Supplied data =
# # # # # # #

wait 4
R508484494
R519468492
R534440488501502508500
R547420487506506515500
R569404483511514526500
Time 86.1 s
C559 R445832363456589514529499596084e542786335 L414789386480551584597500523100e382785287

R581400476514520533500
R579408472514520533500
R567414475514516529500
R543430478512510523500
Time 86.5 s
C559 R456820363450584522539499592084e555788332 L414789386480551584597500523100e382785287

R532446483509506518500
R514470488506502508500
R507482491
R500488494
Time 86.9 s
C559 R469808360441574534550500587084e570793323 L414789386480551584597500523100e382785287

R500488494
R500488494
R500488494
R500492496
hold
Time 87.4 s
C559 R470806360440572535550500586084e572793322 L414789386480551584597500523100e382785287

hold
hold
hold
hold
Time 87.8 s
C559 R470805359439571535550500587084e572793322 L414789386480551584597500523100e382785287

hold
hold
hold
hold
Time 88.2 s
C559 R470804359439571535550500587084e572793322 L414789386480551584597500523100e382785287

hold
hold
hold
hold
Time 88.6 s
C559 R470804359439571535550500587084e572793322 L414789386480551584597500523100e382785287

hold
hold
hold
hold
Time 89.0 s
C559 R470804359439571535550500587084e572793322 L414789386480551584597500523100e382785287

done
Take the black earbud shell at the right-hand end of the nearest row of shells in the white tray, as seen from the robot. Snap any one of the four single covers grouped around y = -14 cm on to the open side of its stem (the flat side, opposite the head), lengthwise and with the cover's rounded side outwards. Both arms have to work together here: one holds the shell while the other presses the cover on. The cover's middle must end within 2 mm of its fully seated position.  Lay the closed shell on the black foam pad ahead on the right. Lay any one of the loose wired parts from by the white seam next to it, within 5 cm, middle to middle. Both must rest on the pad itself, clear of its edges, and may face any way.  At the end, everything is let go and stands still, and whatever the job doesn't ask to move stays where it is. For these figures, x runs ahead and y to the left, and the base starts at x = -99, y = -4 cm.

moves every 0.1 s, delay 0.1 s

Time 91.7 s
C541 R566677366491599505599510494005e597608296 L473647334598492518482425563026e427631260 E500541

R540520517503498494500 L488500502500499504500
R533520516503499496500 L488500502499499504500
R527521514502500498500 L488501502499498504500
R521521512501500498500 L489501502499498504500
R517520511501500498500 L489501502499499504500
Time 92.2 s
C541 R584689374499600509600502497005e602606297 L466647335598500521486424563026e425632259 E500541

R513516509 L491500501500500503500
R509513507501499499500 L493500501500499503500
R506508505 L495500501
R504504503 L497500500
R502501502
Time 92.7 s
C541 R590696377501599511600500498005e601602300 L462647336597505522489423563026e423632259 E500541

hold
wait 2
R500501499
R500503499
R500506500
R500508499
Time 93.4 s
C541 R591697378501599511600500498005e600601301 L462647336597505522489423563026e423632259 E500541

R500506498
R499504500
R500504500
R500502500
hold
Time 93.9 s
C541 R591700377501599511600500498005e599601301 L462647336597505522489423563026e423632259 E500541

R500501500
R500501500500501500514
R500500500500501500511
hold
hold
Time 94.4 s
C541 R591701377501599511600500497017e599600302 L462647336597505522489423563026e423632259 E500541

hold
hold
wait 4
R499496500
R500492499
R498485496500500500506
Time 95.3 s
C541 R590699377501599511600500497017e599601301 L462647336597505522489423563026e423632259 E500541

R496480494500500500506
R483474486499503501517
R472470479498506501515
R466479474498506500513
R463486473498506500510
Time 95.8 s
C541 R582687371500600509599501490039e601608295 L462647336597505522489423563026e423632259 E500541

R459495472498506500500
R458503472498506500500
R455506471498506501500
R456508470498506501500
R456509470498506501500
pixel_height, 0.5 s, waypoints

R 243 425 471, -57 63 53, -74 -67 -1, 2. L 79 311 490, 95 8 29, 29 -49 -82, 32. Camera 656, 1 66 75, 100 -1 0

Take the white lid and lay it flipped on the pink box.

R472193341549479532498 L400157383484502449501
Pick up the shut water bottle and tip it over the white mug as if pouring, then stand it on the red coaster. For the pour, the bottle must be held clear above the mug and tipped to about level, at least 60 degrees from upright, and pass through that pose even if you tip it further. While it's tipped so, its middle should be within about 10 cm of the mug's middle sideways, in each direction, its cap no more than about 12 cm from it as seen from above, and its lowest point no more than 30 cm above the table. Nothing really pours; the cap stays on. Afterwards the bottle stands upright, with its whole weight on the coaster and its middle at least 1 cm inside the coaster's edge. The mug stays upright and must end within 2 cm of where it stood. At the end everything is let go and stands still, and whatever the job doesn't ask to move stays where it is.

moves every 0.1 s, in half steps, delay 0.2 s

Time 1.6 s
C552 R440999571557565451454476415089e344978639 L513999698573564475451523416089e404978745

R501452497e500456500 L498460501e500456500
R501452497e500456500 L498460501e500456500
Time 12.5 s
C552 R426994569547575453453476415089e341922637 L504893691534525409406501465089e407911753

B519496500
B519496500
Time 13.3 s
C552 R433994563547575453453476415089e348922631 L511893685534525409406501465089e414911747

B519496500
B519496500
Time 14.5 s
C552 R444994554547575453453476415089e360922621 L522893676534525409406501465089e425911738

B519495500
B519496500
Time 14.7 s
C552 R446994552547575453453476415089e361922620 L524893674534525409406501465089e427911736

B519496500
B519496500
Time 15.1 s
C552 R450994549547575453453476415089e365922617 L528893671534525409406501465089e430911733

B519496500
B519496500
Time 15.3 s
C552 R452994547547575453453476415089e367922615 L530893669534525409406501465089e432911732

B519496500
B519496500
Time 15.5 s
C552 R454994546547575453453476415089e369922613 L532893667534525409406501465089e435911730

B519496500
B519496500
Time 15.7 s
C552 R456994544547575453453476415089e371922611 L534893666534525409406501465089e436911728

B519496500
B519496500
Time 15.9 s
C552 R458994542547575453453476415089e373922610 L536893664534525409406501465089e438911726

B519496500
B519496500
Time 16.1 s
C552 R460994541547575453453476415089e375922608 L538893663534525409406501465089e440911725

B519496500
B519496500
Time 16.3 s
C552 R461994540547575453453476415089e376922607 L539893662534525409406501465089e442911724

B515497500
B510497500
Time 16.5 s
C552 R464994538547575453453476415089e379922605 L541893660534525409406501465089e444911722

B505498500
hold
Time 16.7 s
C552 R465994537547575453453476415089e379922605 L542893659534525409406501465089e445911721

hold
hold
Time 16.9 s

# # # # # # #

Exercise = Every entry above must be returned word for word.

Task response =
wait 4
R508484494
R519468492
R534440488501502508500
R547420487506506515500
R569404483511514526500
Time 86.1 s
C559 R445832363456589514529499596084e542786335 L414789386480551584597500523100e382785287

R581400476514520533500
R579408472514520533500
R567414475514516529500
R543430478512510523500
Time 86.5 s
C559 R456820363450584522539499592084e555788332 L414789386480551584597500523100e382785287

R532446483509506518500
R514470488506502508500
R507482491
R500488494
Time 86.9 s
C559 R469808360441574534550500587084e570793323 L414789386480551584597500523100e382785287

R500488494
R500488494
R500488494
R500492496
hold
Time 87.4 s
C559 R470806360440572535550500586084e572793322 L414789386480551584597500523100e382785287

hold
hold
hold
hold
Time 87.8 s
C559 R470805359439571535550500587084e572793322 L414789386480551584597500523100e382785287

hold
hold
hold
hold
Time 88.2 s
C559 R470804359439571535550500587084e572793322 L414789386480551584597500523100e382785287

hold
hold
hold
hold
Time 88.6 s
C559 R470804359439571535550500587084e572793322 L414789386480551584597500523100e382785287

hold
hold
hold
hold
Time 89.0 s
C559 R470804359439571535550500587084e572793322 L414789386480551584597500523100e382785287

done
Take the black earbud shell at the right-hand end of the nearest row of shells in the white tray, as seen from the robot. Snap any one of the four single covers grouped around y = -14 cm on to the open side of its stem (the flat side, opposite the head), lengthwise and with the cover's rounded side outwards. Both arms have to work together here: one holds the shell while the other presses the cover on. The cover's middle must end within 2 mm of its fully seated position.  Lay the closed shell on the black foam pad ahead on the right. Lay any one of the loose wired parts from by the white seam next to it, within 5 cm, middle to middle. Both must rest on the pad itself, clear of its edges, and may face any way.  At the end, everything is let go and stands still, and whatever the job doesn't ask to move stays where it is. For these figures, x runs ahead and y to the left, and the base starts at x = -99, y = -4 cm.

moves every 0.1 s, delay 0.1 s

Time 91.7 s
C541 R566677366491599505599510494005e597608296 L473647334598492518482425563026e427631260 E500541

R540520517503498494500 L488500502500499504500
R533520516503499496500 L488500502499499504500
R527521514502500498500 L488501502499498504500
R521521512501500498500 L489501502499498504500
R517520511501500498500 L489501502499499504500
Time 92.2 s
C541 R584689374499600509600502497005e602606297 L466647335598500521486424563026e425632259 E500541

R513516509 L491500501500500503500
R509513507501499499500 L493500501500499503500
R506508505 L495500501
R504504503 L497500500
R502501502
Time 92.7 s
C541 R590696377501599511600500498005e601602300 L462647336597505522489423563026e423632259 E500541

hold
wait 2
R500501499
R500503499
R500506500
R500508499
Time 93.4 s
C541 R591697378501599511600500498005e600601301 L462647336597505522489423563026e423632259 E500541

R500506498
R499504500
R500504500
R500502500
hold
Time 93.9 s
C541 R591700377501599511600500498005e599601301 L462647336597505522489423563026e423632259 E500541

R500501500
R500501500500501500514
R500500500500501500511
hold
hold
Time 94.4 s
C541 R591701377501599511600500497017e599600302 L462647336597505522489423563026e423632259 E500541

hold
hold
wait 4
R499496500
R500492499
R498485496500500500506
Time 95.3 s
C541 R590699377501599511600500497017e599601301 L462647336597505522489423563026e423632259 E500541

R496480494500500500506
R483474486499503501517
R472470479498506501515
R466479474498506500513
R463486473498506500510
Time 95.8 s
C541 R582687371500600509599501490039e601608295 L462647336597505522489423563026e423632259 E500541

R459495472498506500500
R458503472498506500500
R455506471498506501500
R456508470498506501500
R456509470498506501500
pixel_height, 0.5 s, waypoints

R 243 425 471, -57 63 53, -74 -67 -1, 2. L 79 311 490, 95 8 29, 29 -49 -82, 32. Camera 656, 1 66 75, 100 -1 0

Take the white lid and lay it flipped on the pink box.

R472193341549479532498 L400157383484502449501
Pick up the shut water bottle and tip it over the white mug as if pouring, then stand it on the red coaster. For the pour, the bottle must be held clear above the mug and tipped to about level, at least 60 degrees from upright, and pass through that pose even if you tip it further. While it's tipped so, its middle should be within about 10 cm of the mug's middle sideways, in each direction, its cap no more than about 12 cm from it as seen from above, and its lowest point no more than 30 cm above the table. Nothing really pours; the cap stays on. Afterwards the bottle stands upright, with its whole weight on the coaster and its middle at least 1 cm inside the coaster's edge. The mug stays upright and must end within 2 cm of where it stood. At the end everything is let go and stands still, and whatever the job doesn't ask to move stays where it is.

moves every 0.1 s, in half steps, delay 0.2 s

Time 1.6 s
C552 R440999571557565451454476415089e344978639 L513999698573564475451523416089e404978745

R501452497e500456500 L498460501e500456500
R501452497e500456500 L498460501e500456500
Time 12.5 s
C552 R426994569547575453453476415089e341922637 L504893691534525409406501465089e407911753

B519496500
B519496500
Time 13.3 s
C552 R433994563547575453453476415089e348922631 L511893685534525409406501465089e414911747

B519496500
B519496500
Time 14.5 s
C552 R444994554547575453453476415089e360922621 L522893676534525409406501465089e425911738

B519495500
B519496500
Time 14.7 s
C552 R446994552547575453453476415089e361922620 L524893674534525409406501465089e427911736

B519496500
B519496500
Time 15.1 s
C552 R450994549547575453453476415089e365922617 L528893671534525409406501465089e430911733

B519496500
B519496500
Time 15.3 s
C552 R452994547547575453453476415089e367922615 L530893669534525409406501465089e432911732

B519496500
B519496500
Time 15.5 s
C552 R454994546547575453453476415089e369922613 L532893667534525409406501465089e435911730

B519496500
B519496500
Time 15.7 s
C552 R456994544547575453453476415089e371922611 L534893666534525409406501465089e436911728

B519496500
B519496500
Time 15.9 s
C552 R458994542547575453453476415089e373922610 L536893664534525409406501465089e438911726

B519496500
B519496500
Time 16.1 s
C552 R460994541547575453453476415089e375922608 L538893663534525409406501465089e440911725

B519496500
B519496500
Time 16.3 s
C552 R461994540547575453453476415089e376922607 L539893662534525409406501465089e442911724

B515497500
B510497500
Time 16.5 s
C552 R464994538547575453453476415089e379922605 L541893660534525409406501465089e444911722

B505498500
hold
Time 16.7 s
C552 R465994537547575453453476415089e379922605 L542893659534525409406501465089e445911721

hold
hold
Time 16.9 s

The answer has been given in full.